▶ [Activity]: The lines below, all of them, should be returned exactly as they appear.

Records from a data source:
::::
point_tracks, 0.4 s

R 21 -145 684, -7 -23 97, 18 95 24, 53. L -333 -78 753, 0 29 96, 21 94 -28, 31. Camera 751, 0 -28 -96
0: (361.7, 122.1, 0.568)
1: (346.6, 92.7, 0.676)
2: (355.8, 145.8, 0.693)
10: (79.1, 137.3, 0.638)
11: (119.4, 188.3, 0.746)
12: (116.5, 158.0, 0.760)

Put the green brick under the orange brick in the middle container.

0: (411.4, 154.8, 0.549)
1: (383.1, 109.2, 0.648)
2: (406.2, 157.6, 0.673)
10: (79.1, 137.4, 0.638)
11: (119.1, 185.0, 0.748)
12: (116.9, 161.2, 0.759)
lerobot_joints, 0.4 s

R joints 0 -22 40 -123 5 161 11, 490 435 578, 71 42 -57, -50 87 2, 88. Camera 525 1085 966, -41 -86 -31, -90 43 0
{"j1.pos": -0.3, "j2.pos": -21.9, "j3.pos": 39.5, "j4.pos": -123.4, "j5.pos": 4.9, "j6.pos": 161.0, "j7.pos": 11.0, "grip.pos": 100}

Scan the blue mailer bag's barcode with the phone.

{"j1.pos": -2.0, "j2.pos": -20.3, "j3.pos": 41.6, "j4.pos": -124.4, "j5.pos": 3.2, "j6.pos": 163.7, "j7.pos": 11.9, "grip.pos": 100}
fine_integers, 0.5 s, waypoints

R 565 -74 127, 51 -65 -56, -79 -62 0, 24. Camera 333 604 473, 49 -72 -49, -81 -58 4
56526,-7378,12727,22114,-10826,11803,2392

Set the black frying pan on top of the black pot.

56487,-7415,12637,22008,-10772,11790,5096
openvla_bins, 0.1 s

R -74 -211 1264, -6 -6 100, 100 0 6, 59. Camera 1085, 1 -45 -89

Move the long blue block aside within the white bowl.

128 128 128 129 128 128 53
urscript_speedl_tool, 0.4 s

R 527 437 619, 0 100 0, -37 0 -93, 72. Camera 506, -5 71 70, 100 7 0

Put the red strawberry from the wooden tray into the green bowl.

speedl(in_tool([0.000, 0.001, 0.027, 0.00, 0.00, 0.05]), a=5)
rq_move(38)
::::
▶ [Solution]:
point_tracks, 0.4 s

R 21 -145 684, -7 -23 97, 18 95 24, 53. L -333 -78 753, 0 29 96, 21 94 -28, 31. Camera 751, 0 -28 -96
0: (361.7, 122.1, 0.568)
1: (346.6, 92.7, 0.676)
2: (355.8, 145.8, 0.693)
10: (79.1, 137.3, 0.638)
11: (119.4, 188.3, 0.746)
12: (116.5, 158.0, 0.760)

Put the green brick under the orange brick in the middle container.

0: (411.4, 154.8, 0.549)
1: (383.1, 109.2, 0.648)
2: (406.2, 157.6, 0.673)
10: (79.1, 137.4, 0.638)
11: (119.1, 185.0, 0.748)
12: (116.9, 161.2, 0.759)
lerobot_joints, 0.4 s

R joints 0 -22 40 -123 5 161 11, 490 435 578, 71 42 -57, -50 87 2, 88. Camera 525 1085 966, -41 -86 -31, -90 43 0
{"j1.pos": -0.3, "j2.pos": -21.9, "j3.pos": 39.5, "j4.pos": -123.4, "j5.pos": 4.9, "j6.pos": 161.0, "j7.pos": 11.0, "grip.pos": 100}

Scan the blue mailer bag's barcode with the phone.

{"j1.pos": -2.0, "j2.pos": -20.3, "j3.pos": 41.6, "j4.pos": -124.4, "j5.pos": 3.2, "j6.pos": 163.7, "j7.pos": 11.9, "grip.pos": 100}
fine_integers, 0.5 s, waypoints

R 565 -74 127, 51 -65 -56, -79 -62 0, 24. Camera 333 604 473, 49 -72 -49, -81 -58 4
56526,-7378,12727,22114,-10826,11803,2392

Set the black frying pan on top of the black pot.

56487,-7415,12637,22008,-10772,11790,5096
openvla_bins, 0.1 s

R -74 -211 1264, -6 -6 100, 100 0 6, 59. Camera 1085, 1 -45 -89

Move the long blue block aside within the white bowl.

128 128 128 129 128 128 53
urscript_speedl_tool, 0.4 s

R 527 437 619, 0 100 0, -37 0 -93, 72. Camera 506, -5 71 70, 100 7 0

Put the red strawberry from the wooden tray into the green bowl.

speedl(in_tool([0.000, 0.001, 0.027, 0.00, 0.00, 0.05]), a=5)
rq_move(38)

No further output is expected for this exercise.